Die Managementrhetorik dieser Tage behandelt die Probleme im Unternehmensalltag nach dem Prinzip der Selbstverantwortung – so als ob die Lösung aller Aufgaben und Herausforderungen in unseren Unternehmen dem Individuum zugeschrieben werden könnte. Es scheint gleichsam zum herben Schicksal geworden zu sein, dass die Mitarbeiter/innen im Unternehmen ihre Selbstverantwortung in die Hand nehmen müssen. Ein tieferer Blick könnte uns Aufschluss über die irrtümlichen Vorannahmen von Unternehmensführung geben.
In Zeiten der Turbulenz und der Unsicherheit suchen ja Mitarbeiter/-innen nach etwas, was Sicherheit und Verantwortung gibt. Sie suchen nach gelebten Werten – gleichsam nach einem „to walk the talk“. Wenn dann im Unternehmensleitbild eine frenetische und bedenkenlose Ansage zum gelebten Prinzip der Selbstverantwortung kommuniziert wird, wird in keiner Weise der Komplexität des Unternehmensalltags entsprochen. Da werden simplifizierte Bilder und Stereotypen festgelegt, die in der Managementszene hoch anschlussfähig sind:
Schulen und Bildungseinrichtungen sprechen in ihren Leitbildern von selbstständigem und eigenver- antwortlichem Lernen der Schülerinnen und Schüler. Ein solches Lernen wird ihnen helfen, auf den weiteren Bildungswegen und im späteren Berufsleben sich selbst Kenntnisse und Fähigkeiten anzueignen.

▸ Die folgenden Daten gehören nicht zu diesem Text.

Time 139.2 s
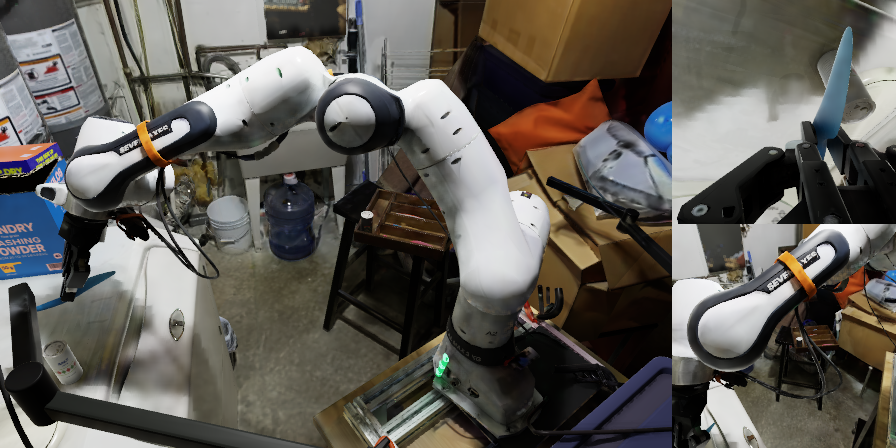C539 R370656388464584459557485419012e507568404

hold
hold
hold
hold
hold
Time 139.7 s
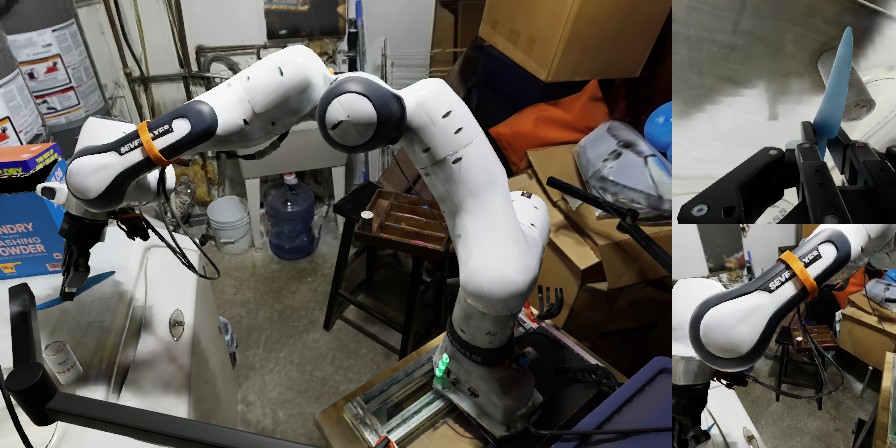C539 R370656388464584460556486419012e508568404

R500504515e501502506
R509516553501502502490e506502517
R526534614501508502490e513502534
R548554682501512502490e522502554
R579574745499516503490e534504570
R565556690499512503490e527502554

Banken kommunizieren in ihren Leitbildern, dass die Idee der Selbstverantwortung die Selbstverwaltung ergibt. Und das global agierende Unternehmen fördert durch Kompetenz- und Mittelausstattung die Übernahme von Selbstverantwortung des Einzelnen und der Teams. Gegen all diese Ansagen gibt es keine Einwände. Einzig, die Perspektive der Einfachheit lässt geübte Beob- achter nachdenklich werden. Unternehmen sind immer Systeme organisierter Komplexität. Darin agieren Menschen in Differenz zu ihrer Umwelt.
Nun festzulegen, dass die Selbstverantwortung das Maß aller Dinge sei, ist eine fatale Fehleinschätzung der postmodernen Unternehmenssteuerung. Ja, Mitarbeiter/-innen übernehmen gerne Verantwortung! Sie sind bereit sinnvolle Arbeiten durchzuführen, sie sind motiviert und sie fühlen sich zu einer Tätigkeit hingezogen. Sie fühlen sich verantwortlich für sich selbst. Sie wollen aber auch, dass Verantwortung übernommen wird: Von jenen Führungskräften im Unternehmen, die für die Steuerung zuständig sind! Schon Luhmann hatte erkannt, dass interne Hierarchien die Sicherheit geben, wer welche Entscheidungen treffen darf, wer Verantwortung übernimmt, wie groß die Büros sein müssen oder sein dürfen und wer den CEO zum Abendempfang begleiten darf etc. Organisationsstrukturen, die jene Sicherheit bieten, die für Entscheidungen im Unternehmensalltag notwendig ist. Eine Renaissance der Hierarchie? Auf keinen Fall!
Der Rückgriff auf das „Feld“ des Unternehmensorganigramms lässt uns vielmehr die zentrale Funktion des Managements im Zusammenhang mit (Selbst) Verantwortung erkennen. Manager/innen müssen bestimmte Fähigkeiten im Unternehmen etablieren: Die Bereitschaft zum Handeln, die Fähigkeit in ungewissen Situationen kompetente Entscheidungen zu treffen, die Steuerung und das Lenken von Gruppenprozessen oder die Übernahme – manchmal auch Delegation – von Verantwortung. Wenn wir von einer gelingenden Praxis ausgehen, dann muss das Prinzip der Selbstverantwortung neu gedacht werden: Ein Wechselspiel, ein diffundierender Prozess, zwischen Manager/in und Mitarbeiter/in, zwischen der Übernahme oder aber der Delegation von individueller und kollektiver Verantwortung wird notwendig sein. So könnte aus einem „most wanted“ ein „must have“ der Selbstverantwortung werden.